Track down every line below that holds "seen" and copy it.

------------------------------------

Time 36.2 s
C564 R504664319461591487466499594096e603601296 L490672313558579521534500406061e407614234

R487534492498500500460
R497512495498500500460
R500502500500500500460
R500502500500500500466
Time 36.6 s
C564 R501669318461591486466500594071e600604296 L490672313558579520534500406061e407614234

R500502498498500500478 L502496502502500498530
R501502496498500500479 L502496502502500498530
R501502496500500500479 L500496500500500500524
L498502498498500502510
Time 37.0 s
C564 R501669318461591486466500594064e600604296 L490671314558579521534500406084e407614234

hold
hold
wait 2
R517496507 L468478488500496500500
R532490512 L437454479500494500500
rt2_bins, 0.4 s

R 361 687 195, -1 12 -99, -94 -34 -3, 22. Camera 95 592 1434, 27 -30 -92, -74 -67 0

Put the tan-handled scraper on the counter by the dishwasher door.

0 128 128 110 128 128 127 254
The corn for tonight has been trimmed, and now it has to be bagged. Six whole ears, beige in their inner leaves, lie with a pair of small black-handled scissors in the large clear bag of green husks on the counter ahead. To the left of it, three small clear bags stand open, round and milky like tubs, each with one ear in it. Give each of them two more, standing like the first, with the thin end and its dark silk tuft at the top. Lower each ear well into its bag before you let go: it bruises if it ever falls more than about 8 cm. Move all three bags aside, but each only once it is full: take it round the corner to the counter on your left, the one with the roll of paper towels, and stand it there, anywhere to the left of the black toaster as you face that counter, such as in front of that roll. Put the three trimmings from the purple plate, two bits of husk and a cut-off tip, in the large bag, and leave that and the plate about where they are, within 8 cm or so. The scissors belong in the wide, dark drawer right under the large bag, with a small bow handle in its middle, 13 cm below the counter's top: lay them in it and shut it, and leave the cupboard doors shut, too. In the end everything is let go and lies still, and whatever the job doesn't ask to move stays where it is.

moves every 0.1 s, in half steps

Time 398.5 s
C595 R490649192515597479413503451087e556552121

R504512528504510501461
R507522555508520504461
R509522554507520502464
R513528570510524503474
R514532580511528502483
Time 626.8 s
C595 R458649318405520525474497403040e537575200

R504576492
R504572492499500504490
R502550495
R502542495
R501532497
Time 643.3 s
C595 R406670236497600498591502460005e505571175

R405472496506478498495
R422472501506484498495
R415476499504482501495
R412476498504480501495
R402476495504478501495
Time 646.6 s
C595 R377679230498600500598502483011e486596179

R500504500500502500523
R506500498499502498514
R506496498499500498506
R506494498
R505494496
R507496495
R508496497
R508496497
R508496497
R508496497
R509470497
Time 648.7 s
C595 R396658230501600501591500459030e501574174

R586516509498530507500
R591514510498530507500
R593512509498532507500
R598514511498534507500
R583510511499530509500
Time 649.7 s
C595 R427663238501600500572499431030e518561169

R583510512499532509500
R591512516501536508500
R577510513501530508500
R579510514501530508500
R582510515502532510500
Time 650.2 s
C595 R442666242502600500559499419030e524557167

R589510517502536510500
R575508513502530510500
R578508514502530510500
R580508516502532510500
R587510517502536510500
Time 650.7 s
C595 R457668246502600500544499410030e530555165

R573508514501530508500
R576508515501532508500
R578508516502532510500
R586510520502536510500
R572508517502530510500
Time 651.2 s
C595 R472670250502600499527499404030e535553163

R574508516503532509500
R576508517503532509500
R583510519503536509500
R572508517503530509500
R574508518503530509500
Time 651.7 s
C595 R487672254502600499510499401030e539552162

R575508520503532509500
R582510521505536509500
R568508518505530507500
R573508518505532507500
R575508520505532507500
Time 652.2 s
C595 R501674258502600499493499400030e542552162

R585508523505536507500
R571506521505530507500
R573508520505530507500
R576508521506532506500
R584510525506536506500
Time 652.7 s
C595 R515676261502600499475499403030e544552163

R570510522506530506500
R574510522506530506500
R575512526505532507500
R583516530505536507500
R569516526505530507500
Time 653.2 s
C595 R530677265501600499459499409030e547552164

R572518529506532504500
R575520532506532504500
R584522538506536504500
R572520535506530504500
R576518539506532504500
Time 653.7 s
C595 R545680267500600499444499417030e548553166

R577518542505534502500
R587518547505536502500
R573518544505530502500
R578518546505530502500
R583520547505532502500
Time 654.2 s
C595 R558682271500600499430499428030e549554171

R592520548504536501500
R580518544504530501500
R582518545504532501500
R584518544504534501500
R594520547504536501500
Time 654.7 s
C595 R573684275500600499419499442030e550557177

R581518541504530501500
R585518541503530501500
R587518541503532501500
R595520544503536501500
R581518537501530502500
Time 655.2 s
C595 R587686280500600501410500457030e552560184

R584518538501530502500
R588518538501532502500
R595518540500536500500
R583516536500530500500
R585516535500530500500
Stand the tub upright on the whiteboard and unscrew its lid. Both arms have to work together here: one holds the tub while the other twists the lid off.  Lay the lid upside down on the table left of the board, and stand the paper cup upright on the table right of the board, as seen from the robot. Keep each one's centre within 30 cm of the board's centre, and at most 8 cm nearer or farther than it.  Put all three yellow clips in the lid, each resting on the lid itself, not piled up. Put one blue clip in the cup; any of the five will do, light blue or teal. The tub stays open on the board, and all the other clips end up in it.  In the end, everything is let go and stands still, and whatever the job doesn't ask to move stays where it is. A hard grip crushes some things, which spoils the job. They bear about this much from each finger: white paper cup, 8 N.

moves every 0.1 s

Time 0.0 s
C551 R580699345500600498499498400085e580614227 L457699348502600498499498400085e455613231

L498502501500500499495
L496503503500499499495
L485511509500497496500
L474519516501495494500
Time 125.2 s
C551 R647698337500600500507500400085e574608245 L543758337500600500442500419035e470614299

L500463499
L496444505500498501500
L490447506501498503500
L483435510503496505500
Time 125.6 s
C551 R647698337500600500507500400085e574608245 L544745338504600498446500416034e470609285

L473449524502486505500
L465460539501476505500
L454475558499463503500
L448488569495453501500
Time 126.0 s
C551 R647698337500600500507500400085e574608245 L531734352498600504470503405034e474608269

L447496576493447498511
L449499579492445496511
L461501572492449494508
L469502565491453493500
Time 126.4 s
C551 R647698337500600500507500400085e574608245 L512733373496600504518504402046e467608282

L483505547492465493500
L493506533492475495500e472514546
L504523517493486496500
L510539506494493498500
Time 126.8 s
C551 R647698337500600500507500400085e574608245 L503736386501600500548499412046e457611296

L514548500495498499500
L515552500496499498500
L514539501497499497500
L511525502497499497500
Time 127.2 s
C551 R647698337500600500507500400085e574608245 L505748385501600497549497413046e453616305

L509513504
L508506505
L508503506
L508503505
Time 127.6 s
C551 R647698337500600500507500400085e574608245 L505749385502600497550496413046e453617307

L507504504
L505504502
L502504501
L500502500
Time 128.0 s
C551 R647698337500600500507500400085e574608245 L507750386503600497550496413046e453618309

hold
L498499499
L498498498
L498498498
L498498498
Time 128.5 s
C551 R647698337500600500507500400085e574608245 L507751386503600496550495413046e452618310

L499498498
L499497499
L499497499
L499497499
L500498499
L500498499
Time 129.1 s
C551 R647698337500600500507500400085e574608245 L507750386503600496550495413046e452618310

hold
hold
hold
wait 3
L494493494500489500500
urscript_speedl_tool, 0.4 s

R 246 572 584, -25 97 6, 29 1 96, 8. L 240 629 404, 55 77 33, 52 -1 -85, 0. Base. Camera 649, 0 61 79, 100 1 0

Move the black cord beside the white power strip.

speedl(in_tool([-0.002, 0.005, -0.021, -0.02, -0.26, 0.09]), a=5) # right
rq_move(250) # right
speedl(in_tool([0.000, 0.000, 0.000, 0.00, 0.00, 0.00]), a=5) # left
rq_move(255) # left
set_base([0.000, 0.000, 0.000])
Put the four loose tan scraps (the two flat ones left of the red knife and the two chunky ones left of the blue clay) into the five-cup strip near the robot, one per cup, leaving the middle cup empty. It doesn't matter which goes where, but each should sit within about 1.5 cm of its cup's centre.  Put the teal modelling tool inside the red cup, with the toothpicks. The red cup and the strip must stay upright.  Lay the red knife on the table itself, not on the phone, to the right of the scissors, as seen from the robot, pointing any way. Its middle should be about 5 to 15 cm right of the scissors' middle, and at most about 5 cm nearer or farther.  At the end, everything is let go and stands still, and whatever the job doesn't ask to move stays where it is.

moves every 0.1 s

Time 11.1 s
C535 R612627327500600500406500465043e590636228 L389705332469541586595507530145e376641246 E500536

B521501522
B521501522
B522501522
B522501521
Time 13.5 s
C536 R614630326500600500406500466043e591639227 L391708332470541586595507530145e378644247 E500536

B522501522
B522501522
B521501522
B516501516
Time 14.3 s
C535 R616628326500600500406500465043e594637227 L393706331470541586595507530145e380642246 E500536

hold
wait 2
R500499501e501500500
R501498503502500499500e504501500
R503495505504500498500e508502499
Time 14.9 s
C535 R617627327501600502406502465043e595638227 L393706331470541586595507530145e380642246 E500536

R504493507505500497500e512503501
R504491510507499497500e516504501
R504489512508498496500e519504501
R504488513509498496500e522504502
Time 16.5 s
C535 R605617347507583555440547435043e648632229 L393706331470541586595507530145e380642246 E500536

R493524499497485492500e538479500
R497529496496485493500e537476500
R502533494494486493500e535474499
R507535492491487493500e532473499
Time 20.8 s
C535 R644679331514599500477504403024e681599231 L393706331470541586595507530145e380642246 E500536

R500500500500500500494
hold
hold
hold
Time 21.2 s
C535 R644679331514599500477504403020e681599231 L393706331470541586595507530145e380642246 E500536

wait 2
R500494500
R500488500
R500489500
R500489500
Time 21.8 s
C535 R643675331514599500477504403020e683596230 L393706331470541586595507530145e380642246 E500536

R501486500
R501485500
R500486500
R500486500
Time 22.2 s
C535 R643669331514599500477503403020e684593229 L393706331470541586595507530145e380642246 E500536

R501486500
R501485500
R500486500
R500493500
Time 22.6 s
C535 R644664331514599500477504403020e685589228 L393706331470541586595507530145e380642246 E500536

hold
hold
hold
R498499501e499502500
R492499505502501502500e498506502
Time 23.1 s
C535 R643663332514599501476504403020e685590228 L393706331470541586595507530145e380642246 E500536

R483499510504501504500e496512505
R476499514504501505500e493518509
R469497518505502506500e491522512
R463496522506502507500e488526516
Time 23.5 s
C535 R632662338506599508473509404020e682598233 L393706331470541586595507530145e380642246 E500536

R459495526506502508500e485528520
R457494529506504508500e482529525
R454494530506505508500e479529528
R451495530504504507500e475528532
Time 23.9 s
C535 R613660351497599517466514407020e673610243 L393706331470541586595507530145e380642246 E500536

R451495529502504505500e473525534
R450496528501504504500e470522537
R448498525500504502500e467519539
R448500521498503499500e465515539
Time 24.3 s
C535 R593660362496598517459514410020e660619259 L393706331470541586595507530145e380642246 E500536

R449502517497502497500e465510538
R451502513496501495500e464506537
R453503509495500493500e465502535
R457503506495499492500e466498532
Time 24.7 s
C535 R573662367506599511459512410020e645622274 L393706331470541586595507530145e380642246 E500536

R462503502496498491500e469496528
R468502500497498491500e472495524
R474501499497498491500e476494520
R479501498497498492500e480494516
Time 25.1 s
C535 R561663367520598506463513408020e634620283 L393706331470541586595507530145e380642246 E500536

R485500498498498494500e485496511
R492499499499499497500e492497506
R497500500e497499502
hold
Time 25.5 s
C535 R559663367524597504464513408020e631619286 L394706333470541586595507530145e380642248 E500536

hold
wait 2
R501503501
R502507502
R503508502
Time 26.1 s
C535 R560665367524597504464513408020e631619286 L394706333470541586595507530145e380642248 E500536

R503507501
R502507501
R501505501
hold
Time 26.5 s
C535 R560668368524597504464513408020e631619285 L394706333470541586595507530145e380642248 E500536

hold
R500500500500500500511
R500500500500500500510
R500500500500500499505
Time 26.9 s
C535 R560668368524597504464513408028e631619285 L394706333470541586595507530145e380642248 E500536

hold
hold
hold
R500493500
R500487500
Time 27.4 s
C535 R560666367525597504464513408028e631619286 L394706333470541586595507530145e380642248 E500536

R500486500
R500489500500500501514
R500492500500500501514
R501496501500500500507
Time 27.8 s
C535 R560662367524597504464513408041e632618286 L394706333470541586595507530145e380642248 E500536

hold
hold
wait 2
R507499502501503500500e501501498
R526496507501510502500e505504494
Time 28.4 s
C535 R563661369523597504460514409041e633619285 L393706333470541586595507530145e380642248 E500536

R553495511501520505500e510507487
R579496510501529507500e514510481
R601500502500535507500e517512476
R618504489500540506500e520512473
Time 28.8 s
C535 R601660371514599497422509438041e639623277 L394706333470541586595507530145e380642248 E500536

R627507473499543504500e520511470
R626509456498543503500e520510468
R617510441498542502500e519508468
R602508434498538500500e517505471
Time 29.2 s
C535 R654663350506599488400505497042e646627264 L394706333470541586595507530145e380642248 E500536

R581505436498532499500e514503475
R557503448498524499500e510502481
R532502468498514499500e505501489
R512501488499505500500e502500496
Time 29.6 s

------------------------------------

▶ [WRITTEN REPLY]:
Stand the tub upright on the whiteboard and unscrew its lid. Both arms have to work together here: one holds the tub while the other twists the lid off.  Lay the lid upside down on the table left of the board, and stand the paper cup upright on the table right of the board, as seen from the robot. Keep each one's centre within 30 cm of the board's centre, and at most 8 cm nearer or farther than it.  Put all three yellow clips in the lid, each resting on the lid itself, not piled up. Put one blue clip in the cup; any of the five will do, light blue or teal. The tub stays open on the board, and all the other clips end up in it.  In the end, everything is let go and stands still, and whatever the job doesn't ask to move stays where it is. A hard grip crushes some things, which spoils the job. They bear about this much from each finger: white paper cup, 8 N.
Put the four loose tan scraps (the two flat ones left of the red knife and the two chunky ones left of the blue clay) into the five-cup strip near the robot, one per cup, leaving the middle cup empty. It doesn't matter which goes where, but each should sit within about 1.5 cm of its cup's centre.  Put the teal modelling tool inside the red cup, with the toothpicks. The red cup and the strip must stay upright.  Lay the red knife on the table itself, not on the phone, to the right of the scissors, as seen from the robot, pointing any way. Its middle should be about 5 to 15 cm right of the scissors' middle, and at most about 5 cm nearer or farther.  At the end, everything is let go and stands still, and whatever the job doesn't ask to move stays where it is.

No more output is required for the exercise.